Similarly, other SOEs would have been better managed if they were allocated to ministries with related functions. This clustering of institutions with similar functions in one ministry will automatically ensure the concentration of experts in that field in that ministry. Management scholars such as Henri Fayol argued principles such as specialization of labour and the right span of control result in optimal organisational performance. The right mix would also enable the minister in charge to take a long-term view and optimize the income generation potential of the institutions under his purview.
Making SOEs profitable
Governments usually fail in business because politicians, not business executives, run governments.
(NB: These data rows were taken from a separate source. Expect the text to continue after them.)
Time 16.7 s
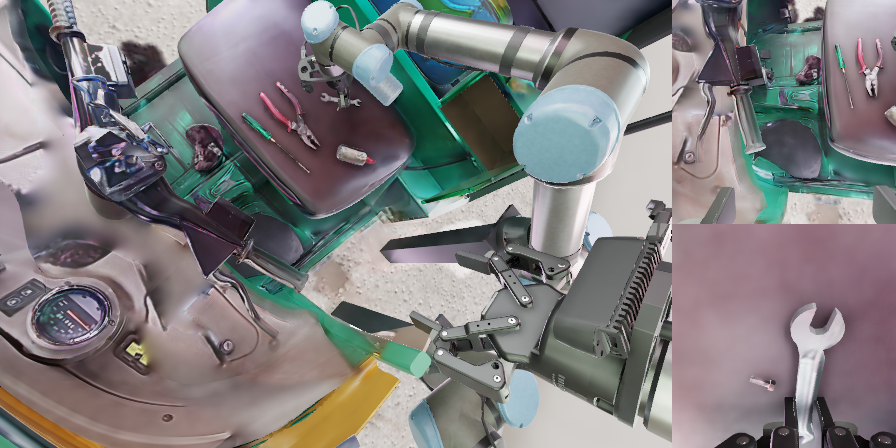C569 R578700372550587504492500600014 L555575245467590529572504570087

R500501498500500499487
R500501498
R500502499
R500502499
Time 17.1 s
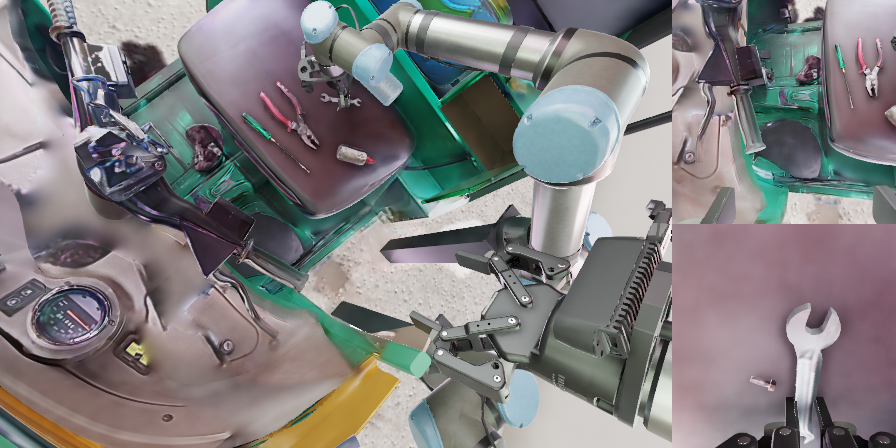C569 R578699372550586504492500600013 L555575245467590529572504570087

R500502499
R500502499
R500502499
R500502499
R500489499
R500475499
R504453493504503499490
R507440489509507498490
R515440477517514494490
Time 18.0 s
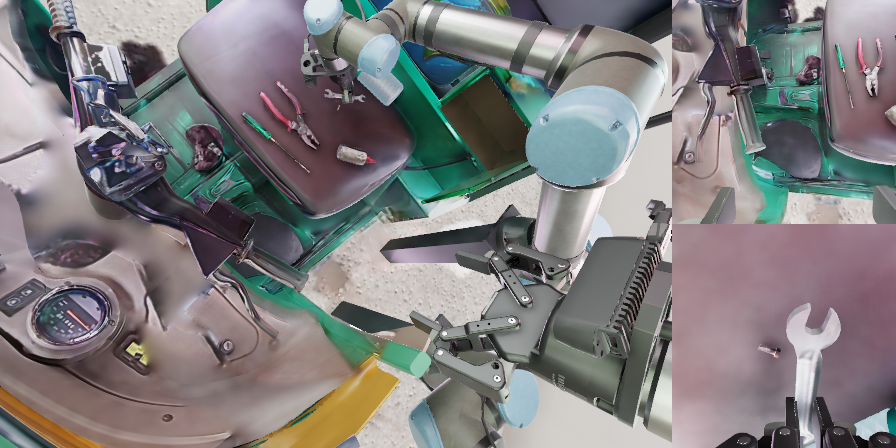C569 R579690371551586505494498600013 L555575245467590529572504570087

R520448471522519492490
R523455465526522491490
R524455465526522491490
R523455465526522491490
Politicians generally make political decisions, not economic ones. Generally, cost management does not work well with bureaucracies. Indeed, when cost efficiencies are inescapable, bureaucracies often make cuts that inconvenience the public, generating political pressure thereafter to reverse the cuts.
Usually, the CEO of a private sector company has the power to manage independently. He decides the company policy, recruits the right people, and allocates resources very much as he thinks best to achieve the set objectives for the year. The board of directors, generally does nothing more than reviewing the strategy, the risks, challenge some of the initiatives of the CEO and then ratify his moves, and will certainly fire him, if he fails to deliver the promised results. This allows a company to act quickly when needed.
The next issue is the government is regulated by the government. It is the government’s job to make and enforce the rules that allow a society to function effectively. But it has a dismal record of regulating itself. Therefore, while we all know capitalism isn’t perfect. Indeed, to paraphrase Winston Churchill’s famous description of democracy, it’s the worst economic system except for all the others.
But the inescapable fact is that often it is the profit motive and competition that help to keep enterprises lean, efficient, innovative, encourage meritocracies and stay customer-oriented and this is often not the case with SOEs. Therefore, Eran certainly has a big challenge on his hands firstly, to ensure he finds the right talent to run the SOEs, secondly to ensure the SOEs gradually become less of a burden on the taxpayers and eventually all SOEs pay for their upkeep.